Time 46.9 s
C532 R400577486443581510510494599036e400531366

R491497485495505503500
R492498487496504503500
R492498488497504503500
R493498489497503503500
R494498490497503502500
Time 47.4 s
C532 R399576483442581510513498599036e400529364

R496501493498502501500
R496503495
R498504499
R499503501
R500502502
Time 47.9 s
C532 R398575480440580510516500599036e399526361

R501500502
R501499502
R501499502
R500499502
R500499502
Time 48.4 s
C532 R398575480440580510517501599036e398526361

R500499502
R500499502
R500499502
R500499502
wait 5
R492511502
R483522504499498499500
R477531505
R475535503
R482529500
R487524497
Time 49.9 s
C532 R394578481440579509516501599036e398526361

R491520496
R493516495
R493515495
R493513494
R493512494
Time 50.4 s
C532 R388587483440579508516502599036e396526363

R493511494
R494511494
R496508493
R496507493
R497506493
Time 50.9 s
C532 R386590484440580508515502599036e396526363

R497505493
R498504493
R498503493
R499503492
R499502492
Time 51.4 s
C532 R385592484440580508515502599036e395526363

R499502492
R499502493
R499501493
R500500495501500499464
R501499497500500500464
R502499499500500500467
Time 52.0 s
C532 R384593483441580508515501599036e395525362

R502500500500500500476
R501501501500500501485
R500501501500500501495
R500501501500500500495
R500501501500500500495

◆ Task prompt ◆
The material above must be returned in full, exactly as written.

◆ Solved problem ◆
Time 46.9 s
C532 R400577486443581510510494599036e400531366

R491497485495505503500
R492498487496504503500
R492498488497504503500
R493498489497503503500
R494498490497503502500
Time 47.4 s
C532 R399576483442581510513498599036e400529364

R496501493498502501500
R496503495
R498504499
R499503501
R500502502
Time 47.9 s
C532 R398575480440580510516500599036e399526361

R501500502
R501499502
R501499502
R500499502
R500499502
Time 48.4 s
C532 R398575480440580510517501599036e398526361

R500499502
R500499502
R500499502
R500499502
wait 5
R492511502
R483522504499498499500
R477531505
R475535503
R482529500
R487524497
Time 49.9 s
C532 R394578481440579509516501599036e398526361

R491520496
R493516495
R493515495
R493513494
R493512494
Time 50.4 s
C532 R388587483440579508516502599036e396526363

R493511494
R494511494
R496508493
R496507493
R497506493
Time 50.9 s
C532 R386590484440580508515502599036e396526363

R497505493
R498504493
R498503493
R499503492
R499502492
Time 51.4 s
C532 R385592484440580508515502599036e395526363

R499502492
R499502493
R499501493
R500500495501500499464
R501499497500500500464
R502499499500500500467
Time 52.0 s
C532 R384593483441580508515501599036e395525362

R502500500500500500476
R501501501500500501485
R500501501500500501495
R500501501500500500495
R500501501500500500495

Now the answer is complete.